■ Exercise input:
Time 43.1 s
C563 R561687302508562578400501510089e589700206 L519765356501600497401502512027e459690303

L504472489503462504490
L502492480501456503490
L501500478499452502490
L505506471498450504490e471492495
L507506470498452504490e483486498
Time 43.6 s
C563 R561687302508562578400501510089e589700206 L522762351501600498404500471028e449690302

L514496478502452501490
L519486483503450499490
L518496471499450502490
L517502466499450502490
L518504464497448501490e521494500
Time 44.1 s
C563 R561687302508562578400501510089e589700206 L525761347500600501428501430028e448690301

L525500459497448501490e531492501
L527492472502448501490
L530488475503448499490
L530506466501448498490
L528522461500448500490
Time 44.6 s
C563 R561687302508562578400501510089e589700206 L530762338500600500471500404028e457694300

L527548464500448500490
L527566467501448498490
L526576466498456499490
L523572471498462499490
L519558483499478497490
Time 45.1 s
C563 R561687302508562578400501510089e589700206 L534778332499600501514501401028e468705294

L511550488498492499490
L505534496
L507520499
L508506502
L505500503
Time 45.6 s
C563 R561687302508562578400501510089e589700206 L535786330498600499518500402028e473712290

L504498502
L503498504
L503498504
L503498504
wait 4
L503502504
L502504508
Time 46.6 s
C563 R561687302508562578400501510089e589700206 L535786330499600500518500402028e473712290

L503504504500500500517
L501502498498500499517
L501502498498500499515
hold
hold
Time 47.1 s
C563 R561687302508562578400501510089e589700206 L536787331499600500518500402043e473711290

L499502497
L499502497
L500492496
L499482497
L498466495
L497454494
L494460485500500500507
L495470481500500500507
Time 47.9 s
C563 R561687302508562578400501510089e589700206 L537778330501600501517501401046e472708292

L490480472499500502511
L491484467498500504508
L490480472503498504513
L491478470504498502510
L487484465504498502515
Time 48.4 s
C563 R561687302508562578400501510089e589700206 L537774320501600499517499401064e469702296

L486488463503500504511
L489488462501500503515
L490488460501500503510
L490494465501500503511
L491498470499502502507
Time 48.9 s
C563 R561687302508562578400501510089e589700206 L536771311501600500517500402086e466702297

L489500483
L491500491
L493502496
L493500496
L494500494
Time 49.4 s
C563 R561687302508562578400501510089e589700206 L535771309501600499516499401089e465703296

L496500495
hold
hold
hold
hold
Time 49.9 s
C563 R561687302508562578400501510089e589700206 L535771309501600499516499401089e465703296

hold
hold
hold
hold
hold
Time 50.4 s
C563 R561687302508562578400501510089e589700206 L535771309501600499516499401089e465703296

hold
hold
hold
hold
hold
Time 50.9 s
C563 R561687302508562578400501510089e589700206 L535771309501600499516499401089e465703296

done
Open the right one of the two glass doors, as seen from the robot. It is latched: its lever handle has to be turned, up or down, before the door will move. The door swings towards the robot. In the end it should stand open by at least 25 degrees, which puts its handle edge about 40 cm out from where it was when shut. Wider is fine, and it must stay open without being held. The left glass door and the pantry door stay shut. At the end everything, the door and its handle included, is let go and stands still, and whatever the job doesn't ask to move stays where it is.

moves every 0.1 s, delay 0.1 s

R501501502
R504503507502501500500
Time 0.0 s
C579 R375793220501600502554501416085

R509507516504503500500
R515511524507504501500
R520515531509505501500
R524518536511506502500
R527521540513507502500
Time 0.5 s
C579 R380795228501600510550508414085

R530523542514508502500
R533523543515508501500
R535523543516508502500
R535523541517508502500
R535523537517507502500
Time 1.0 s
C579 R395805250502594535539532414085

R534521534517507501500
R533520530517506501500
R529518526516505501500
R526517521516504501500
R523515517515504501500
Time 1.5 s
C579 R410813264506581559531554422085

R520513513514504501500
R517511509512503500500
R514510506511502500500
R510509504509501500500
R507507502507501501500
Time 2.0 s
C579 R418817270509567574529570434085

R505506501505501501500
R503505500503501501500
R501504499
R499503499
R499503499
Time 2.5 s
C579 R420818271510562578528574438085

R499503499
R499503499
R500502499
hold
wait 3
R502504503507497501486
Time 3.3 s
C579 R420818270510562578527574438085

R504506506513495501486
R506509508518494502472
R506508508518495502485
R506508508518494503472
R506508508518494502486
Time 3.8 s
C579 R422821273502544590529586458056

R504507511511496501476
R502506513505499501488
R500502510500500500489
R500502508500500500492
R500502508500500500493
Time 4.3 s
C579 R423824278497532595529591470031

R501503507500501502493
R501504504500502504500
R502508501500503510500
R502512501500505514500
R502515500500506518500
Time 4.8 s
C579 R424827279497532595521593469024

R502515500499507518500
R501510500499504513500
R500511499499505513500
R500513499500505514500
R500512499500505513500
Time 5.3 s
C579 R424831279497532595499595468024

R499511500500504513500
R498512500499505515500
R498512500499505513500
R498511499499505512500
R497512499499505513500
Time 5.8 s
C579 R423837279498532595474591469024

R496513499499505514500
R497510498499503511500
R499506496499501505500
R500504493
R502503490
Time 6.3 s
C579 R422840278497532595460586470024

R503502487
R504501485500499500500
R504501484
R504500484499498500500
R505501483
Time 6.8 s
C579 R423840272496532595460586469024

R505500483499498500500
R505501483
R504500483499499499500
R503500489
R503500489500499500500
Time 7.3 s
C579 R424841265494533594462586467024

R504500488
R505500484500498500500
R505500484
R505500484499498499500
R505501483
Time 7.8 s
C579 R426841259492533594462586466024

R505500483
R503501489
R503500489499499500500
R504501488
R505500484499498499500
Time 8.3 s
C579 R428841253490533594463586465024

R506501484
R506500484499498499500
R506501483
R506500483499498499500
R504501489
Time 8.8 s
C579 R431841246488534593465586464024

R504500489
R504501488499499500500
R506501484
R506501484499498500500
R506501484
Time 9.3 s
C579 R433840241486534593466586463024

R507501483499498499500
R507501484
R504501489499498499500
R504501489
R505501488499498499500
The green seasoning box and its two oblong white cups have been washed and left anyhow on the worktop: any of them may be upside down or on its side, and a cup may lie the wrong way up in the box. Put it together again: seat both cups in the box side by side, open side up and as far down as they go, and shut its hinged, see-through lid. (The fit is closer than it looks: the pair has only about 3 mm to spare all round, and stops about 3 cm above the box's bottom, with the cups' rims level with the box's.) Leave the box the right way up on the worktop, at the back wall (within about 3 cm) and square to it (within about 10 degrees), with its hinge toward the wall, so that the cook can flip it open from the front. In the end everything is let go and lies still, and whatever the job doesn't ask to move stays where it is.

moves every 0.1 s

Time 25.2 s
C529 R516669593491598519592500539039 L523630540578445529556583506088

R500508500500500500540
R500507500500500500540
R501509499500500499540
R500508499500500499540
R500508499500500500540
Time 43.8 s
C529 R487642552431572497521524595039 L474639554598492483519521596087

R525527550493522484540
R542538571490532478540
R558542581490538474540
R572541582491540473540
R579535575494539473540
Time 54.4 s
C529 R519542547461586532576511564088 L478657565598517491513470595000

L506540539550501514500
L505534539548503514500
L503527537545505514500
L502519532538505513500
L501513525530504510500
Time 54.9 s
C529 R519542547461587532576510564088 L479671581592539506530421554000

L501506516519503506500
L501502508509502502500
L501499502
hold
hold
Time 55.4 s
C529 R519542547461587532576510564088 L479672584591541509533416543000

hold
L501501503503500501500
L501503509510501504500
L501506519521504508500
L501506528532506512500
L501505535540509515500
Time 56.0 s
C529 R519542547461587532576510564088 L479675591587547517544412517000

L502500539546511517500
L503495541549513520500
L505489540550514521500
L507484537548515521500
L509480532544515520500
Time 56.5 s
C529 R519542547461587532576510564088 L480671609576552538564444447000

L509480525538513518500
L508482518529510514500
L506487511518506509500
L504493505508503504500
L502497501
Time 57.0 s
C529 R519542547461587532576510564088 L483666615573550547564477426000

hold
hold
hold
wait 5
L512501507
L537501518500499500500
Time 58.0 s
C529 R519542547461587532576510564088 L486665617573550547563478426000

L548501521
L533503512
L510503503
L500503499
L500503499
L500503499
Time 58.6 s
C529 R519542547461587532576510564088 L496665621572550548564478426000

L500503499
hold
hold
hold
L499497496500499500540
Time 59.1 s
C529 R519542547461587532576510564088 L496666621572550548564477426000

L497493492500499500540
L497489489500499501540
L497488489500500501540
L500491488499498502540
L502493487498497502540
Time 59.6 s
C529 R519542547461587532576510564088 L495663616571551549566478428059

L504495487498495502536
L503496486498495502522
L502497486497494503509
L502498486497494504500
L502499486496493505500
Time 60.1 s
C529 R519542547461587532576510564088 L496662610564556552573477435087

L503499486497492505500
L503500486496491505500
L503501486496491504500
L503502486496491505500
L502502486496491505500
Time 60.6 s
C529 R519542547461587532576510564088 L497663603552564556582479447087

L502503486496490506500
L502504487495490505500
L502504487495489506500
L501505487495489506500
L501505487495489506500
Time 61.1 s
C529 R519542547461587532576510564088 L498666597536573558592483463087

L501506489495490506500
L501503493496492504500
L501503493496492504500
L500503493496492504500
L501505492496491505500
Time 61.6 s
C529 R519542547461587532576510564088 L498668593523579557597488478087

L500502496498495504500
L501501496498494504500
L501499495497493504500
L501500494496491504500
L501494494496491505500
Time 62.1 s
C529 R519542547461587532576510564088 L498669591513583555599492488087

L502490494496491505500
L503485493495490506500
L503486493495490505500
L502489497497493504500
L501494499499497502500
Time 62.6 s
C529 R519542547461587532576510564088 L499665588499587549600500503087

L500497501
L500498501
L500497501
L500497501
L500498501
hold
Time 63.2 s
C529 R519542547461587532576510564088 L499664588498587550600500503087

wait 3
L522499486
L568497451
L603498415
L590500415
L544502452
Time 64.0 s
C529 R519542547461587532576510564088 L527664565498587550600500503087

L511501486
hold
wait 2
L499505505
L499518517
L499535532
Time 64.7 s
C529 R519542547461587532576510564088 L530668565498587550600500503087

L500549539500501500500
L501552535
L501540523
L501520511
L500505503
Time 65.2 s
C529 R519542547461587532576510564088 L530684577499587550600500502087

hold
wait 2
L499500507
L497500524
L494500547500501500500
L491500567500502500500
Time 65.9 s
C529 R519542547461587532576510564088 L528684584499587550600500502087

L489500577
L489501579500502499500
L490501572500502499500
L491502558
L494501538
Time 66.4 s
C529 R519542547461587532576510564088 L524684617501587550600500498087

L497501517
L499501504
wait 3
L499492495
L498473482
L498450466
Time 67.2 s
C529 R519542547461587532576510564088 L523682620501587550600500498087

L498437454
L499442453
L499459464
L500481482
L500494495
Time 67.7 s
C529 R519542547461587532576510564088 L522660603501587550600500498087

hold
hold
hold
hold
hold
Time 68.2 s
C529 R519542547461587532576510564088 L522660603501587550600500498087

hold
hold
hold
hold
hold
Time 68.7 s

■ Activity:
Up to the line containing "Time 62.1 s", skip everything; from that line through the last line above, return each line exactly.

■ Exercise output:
Time 62.1 s
C529 R519542547461587532576510564088 L498669591513583555599492488087

L502490494496491505500
L503485493495490506500
L503486493495490505500
L502489497497493504500
L501494499499497502500
Time 62.6 s
C529 R519542547461587532576510564088 L499665588499587549600500503087

L500497501
L500498501
L500497501
L500497501
L500498501
hold
Time 63.2 s
C529 R519542547461587532576510564088 L499664588498587550600500503087

wait 3
L522499486
L568497451
L603498415
L590500415
L544502452
Time 64.0 s
C529 R519542547461587532576510564088 L527664565498587550600500503087

L511501486
hold
wait 2
L499505505
L499518517
L499535532
Time 64.7 s
C529 R519542547461587532576510564088 L530668565498587550600500503087

L500549539500501500500
L501552535
L501540523
L501520511
L500505503
Time 65.2 s
C529 R519542547461587532576510564088 L530684577499587550600500502087

hold
wait 2
L499500507
L497500524
L494500547500501500500
L491500567500502500500
Time 65.9 s
C529 R519542547461587532576510564088 L528684584499587550600500502087

L489500577
L489501579500502499500
L490501572500502499500
L491502558
L494501538
Time 66.4 s
C529 R519542547461587532576510564088 L524684617501587550600500498087

L497501517
L499501504
wait 3
L499492495
L498473482
L498450466
Time 67.2 s
C529 R519542547461587532576510564088 L523682620501587550600500498087

L498437454
L499442453
L499459464
L500481482
L500494495
Time 67.7 s
C529 R519542547461587532576510564088 L522660603501587550600500498087

hold
hold
hold
hold
hold
Time 68.2 s
C529 R519542547461587532576510564088 L522660603501587550600500498087

hold
hold
hold
hold
hold
Time 68.7 s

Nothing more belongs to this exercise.